- Battle of Mount Lycaeum: Part of the Cleomenean War
| Date | 227 BC |
| Location | Mount Lycaeum, border of Elis and Arcadia |
| Result | Spartan victory |

Belligerents
- Sparta: Achaean League

Commanders and leaders
- Cleomenes III: Aratus of Sicyon

Casualties and losses
- Light: Heavy

= Battle of Mount Lycaeum =

Battle in ancient Greece

The Battle of Mount Lycaeum (or Lykion) was fought between Sparta led by Cleomenes III and the Achaean League commanded by Aratus. It was the first major battle of the Cleomenean War. The battle occurred at Mount Lycaeum on the border of Elis and Arcadia and ended in a Spartan victory.

==Prelude==
In 229 BC, Cleomenes III, King of Sparta, initiated a campaign with the aim of extending the regional power of his kingdom. This was opposed by the major power in the Peloponnese, the Achaean League. In an attempt to curtail the resurgent power of Sparta, the Achaeans led by their strategos, Aratus, unsuccessfully attempted to re-capture the cities of Tegea and Orchomenus. This failure was made worse when a vastly numerically superior Achaean army commanded by Aristomachos of Argos declined to offer battle to the army of Cleomenes.

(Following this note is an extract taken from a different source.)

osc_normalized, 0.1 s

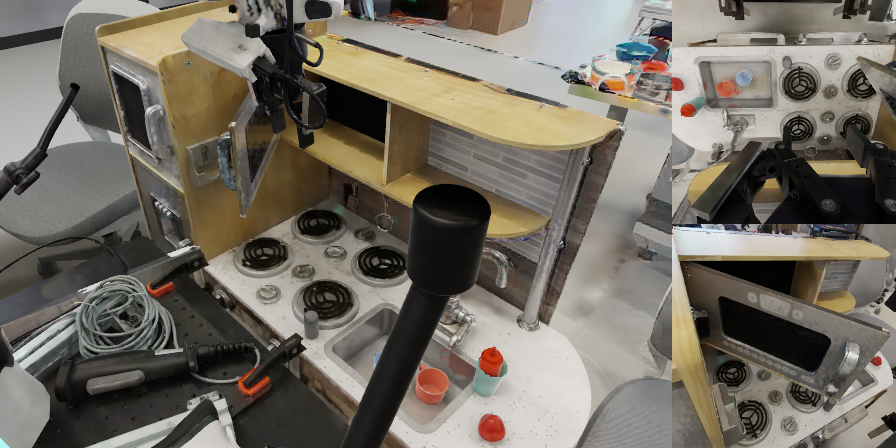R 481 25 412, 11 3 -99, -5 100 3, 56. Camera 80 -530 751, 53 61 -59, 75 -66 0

Though these failures were offset to some extent by the occupation of Caphyae, a city that had previously been taken over by Cleomenes, the Spartan ascendancy in the war was becoming apparent. Ptolemy III of Egypt, who had been supporting the Achaean campaign against Macedon, shifted his financial backing from the Achaean League to Sparta. Ptolemy based this on the assumption that Sparta would be a more useful ally in counterbalancing Macedon.

==Battle==
Aratus was re-elected strategos in 227 BC and then launched an invasion of Elis, a Spartan ally. The Elians, unable to defeat the Achaeans, asked Sparta for assistance. The Spartan response was to dispatch Cleomenes with an army to aid their allies. As the Achaeans were returning from Elis, Cleomenes launched an attack on the Achaeans near Mount Lycaeum, on the border of Elis and Arcadia. The Achaeans, who were unprepared for battle, fled in disarray from the combat. The Spartans scored a comprehensive victory, routing the opposing army. They managed to capture a great part of the Achaean army as well as inflicting massive casualties. The victory was so complete that it was initially thought that Aratus had been slain in the midst of battle.

==Aftermath==
Aratus was able to use the confusion in the aftermath of the battle to his advantage. He seized the city of Mantinea from the Spartans and secured it. This success was short-lived as the Achaeans were decisively defeated by Cleomenes at the Battle of Ladoceia later in 227 BC and again at the Battle of Dyme in 226 BC. These victories established Spartan dominance over the Peloponnese.